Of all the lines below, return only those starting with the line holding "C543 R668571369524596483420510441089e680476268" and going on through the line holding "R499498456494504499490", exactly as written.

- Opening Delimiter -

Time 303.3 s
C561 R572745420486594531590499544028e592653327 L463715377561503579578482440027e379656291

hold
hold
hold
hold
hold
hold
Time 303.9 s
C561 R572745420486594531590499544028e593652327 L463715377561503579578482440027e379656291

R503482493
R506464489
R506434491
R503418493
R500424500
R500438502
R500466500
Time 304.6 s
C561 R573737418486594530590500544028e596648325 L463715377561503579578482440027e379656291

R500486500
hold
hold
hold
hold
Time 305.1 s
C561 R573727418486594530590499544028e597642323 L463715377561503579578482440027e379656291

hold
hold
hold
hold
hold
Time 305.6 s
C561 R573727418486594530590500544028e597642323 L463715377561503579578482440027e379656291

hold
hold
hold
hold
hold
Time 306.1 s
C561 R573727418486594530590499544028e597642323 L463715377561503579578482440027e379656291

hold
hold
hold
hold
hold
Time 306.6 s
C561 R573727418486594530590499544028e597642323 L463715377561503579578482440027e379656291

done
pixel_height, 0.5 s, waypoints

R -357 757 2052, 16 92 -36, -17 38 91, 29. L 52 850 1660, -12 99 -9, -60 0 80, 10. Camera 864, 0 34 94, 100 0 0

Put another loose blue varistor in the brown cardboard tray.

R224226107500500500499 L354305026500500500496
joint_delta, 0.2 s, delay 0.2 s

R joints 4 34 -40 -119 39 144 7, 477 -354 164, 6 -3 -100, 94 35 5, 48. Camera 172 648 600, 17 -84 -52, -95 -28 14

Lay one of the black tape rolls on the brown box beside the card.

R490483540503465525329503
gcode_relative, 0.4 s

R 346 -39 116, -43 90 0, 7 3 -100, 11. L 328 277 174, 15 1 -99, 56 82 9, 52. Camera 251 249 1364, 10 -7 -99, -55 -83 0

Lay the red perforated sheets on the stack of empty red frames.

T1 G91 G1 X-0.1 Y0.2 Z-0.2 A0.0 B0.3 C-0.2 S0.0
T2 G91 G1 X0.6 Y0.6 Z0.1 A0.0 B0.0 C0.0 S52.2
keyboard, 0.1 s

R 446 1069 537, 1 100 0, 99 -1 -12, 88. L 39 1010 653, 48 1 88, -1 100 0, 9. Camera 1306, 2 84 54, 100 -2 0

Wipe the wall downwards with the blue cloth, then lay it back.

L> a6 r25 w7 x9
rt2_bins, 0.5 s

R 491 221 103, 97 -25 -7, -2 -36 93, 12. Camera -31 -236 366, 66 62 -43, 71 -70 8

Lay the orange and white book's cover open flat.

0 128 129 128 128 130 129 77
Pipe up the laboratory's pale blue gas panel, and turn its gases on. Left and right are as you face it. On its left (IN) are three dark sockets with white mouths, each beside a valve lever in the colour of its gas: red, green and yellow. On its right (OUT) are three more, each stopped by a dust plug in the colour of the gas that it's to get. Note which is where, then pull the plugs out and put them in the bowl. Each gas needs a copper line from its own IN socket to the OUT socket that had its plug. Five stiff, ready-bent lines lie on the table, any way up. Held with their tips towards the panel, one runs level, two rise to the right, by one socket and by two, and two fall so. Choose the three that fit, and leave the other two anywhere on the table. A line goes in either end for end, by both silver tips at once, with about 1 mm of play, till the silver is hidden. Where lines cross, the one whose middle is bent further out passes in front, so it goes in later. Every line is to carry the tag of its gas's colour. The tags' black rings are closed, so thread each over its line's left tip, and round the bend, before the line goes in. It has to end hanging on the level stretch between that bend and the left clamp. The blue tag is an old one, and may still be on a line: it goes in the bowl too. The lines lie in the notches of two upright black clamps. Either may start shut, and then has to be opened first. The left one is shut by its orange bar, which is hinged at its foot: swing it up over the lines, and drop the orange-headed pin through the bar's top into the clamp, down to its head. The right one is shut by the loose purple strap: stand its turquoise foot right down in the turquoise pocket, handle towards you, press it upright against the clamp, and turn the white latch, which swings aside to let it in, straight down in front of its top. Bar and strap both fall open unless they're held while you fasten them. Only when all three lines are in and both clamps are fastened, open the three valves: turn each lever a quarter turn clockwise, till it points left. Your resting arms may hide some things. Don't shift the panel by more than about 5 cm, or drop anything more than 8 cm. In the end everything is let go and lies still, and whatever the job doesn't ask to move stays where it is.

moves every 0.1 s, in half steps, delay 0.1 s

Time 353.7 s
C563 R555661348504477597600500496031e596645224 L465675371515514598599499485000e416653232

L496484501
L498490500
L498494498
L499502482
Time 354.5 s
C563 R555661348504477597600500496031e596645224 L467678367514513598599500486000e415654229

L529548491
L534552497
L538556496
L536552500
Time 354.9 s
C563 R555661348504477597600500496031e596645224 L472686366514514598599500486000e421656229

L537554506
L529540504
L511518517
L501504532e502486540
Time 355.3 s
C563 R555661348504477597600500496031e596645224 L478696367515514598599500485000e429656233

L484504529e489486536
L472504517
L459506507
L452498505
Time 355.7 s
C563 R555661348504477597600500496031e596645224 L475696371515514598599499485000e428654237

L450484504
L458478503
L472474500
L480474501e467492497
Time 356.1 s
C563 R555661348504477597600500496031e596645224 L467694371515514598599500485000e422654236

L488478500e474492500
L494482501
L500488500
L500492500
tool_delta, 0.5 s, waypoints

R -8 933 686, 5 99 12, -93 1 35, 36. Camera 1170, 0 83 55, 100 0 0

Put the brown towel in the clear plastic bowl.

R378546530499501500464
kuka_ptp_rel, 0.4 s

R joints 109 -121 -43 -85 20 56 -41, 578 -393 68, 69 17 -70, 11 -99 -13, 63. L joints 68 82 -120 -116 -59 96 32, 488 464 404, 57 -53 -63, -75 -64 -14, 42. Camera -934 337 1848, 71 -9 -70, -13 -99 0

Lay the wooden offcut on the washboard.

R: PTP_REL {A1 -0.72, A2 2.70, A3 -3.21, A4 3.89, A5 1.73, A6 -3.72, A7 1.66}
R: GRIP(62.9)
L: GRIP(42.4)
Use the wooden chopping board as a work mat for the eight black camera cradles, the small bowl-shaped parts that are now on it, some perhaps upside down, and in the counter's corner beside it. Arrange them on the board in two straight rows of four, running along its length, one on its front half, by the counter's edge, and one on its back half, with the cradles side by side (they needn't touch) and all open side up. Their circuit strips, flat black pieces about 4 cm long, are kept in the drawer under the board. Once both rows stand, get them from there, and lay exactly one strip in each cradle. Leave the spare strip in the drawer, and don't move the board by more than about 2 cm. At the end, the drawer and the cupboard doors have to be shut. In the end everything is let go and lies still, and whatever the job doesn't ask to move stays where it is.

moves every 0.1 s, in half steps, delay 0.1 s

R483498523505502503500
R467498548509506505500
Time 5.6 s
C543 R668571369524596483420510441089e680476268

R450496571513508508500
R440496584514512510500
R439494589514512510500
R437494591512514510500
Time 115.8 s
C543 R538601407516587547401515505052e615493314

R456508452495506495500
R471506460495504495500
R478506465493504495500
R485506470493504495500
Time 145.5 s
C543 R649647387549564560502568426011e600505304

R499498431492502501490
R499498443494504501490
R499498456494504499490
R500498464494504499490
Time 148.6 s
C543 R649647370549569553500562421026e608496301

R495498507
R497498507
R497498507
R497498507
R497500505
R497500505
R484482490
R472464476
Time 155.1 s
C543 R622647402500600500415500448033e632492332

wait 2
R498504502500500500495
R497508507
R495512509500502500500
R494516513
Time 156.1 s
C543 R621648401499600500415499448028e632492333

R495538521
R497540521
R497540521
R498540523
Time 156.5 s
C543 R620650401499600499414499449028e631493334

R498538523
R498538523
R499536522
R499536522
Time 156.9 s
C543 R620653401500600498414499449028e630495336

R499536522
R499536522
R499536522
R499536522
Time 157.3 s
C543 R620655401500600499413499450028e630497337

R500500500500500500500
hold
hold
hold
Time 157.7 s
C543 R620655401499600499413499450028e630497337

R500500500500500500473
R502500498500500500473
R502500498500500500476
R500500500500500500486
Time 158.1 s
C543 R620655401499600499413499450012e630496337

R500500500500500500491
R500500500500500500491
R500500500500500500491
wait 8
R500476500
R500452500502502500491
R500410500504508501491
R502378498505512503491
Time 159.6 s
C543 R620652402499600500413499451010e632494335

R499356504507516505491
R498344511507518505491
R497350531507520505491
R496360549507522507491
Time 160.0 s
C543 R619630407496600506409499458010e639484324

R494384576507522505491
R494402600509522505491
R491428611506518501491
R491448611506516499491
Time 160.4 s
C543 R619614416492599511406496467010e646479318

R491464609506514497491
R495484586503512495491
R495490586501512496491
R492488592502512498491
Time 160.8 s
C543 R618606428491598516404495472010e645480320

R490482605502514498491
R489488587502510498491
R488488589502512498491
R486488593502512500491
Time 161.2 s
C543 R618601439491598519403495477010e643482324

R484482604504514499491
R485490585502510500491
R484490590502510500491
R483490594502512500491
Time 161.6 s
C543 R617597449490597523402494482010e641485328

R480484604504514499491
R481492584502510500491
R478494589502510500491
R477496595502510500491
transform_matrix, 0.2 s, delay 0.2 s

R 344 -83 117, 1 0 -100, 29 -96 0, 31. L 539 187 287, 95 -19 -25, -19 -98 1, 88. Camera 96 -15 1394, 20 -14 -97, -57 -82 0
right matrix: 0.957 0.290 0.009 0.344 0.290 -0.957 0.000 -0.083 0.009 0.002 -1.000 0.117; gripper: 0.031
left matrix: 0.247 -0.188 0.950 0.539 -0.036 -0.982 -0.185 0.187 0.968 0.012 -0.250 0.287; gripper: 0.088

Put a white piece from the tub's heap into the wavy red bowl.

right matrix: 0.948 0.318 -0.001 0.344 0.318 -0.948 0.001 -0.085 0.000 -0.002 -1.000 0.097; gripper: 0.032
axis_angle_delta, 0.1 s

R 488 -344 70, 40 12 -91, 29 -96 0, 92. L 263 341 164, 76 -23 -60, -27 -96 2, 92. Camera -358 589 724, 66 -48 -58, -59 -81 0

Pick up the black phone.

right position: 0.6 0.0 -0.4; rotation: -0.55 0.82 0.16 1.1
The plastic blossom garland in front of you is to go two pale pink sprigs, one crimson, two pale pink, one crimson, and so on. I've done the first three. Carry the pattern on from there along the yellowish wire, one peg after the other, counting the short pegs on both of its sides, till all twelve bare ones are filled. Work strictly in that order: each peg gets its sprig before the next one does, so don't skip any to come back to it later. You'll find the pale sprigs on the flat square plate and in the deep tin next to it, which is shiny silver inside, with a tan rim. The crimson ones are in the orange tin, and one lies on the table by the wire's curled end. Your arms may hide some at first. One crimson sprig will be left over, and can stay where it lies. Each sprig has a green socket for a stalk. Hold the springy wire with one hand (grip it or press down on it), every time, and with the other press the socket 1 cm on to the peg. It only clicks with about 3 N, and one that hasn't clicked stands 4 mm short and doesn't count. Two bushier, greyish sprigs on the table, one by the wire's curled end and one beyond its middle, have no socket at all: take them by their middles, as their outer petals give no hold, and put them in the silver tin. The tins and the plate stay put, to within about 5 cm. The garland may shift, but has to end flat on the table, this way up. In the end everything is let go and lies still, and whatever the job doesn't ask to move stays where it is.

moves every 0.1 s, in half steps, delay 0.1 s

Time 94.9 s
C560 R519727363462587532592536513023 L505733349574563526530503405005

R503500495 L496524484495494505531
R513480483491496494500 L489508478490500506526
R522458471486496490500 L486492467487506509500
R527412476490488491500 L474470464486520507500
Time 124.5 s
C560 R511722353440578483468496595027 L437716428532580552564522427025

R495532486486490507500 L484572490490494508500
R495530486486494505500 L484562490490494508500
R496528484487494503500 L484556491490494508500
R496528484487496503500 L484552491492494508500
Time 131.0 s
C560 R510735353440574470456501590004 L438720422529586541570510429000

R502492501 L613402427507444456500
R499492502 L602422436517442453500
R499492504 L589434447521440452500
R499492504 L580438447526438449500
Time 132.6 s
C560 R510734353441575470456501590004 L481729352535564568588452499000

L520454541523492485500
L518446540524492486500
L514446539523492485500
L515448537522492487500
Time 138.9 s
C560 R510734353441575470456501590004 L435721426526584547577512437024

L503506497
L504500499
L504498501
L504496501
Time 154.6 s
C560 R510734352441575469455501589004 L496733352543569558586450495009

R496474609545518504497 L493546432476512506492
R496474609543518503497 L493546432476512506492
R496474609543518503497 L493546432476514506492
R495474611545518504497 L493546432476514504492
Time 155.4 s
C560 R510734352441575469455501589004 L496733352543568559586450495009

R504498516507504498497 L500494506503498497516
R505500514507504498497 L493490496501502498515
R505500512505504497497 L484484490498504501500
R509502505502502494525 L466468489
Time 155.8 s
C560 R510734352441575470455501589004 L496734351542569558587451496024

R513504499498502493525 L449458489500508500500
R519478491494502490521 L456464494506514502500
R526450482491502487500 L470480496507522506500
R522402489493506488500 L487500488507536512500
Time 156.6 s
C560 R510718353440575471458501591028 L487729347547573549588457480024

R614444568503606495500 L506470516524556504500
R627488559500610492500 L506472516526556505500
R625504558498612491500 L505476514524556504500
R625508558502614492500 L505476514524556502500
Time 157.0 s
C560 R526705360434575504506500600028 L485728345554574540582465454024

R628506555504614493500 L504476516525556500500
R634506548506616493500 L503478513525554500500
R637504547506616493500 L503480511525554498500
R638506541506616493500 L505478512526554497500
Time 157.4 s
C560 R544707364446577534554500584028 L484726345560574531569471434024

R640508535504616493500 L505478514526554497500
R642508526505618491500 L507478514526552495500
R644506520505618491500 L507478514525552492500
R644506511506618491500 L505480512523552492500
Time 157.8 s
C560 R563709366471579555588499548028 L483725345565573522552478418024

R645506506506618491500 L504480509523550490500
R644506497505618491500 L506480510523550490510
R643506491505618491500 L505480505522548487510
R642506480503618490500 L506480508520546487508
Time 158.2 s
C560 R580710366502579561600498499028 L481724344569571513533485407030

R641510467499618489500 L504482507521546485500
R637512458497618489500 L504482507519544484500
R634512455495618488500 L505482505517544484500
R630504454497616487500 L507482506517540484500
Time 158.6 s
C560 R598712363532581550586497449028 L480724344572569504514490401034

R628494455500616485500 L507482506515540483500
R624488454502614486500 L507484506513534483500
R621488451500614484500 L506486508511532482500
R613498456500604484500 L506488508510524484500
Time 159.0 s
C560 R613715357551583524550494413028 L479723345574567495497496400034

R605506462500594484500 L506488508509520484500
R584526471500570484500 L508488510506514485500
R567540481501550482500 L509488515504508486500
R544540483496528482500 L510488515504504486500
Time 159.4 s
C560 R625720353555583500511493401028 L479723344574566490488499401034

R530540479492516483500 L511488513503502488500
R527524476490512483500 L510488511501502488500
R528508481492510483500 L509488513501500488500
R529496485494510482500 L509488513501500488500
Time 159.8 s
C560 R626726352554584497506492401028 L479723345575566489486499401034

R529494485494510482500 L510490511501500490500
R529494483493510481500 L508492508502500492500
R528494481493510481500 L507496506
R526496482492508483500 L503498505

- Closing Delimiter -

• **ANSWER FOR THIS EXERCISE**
C543 R668571369524596483420510441089e680476268

R450496571513508508500
R440496584514512510500
R439494589514512510500
R437494591512514510500
Time 115.8 s
C543 R538601407516587547401515505052e615493314

R456508452495506495500
R471506460495504495500
R478506465493504495500
R485506470493504495500
Time 145.5 s
C543 R649647387549564560502568426011e600505304

R499498431492502501490
R499498443494504501490
R499498456494504499490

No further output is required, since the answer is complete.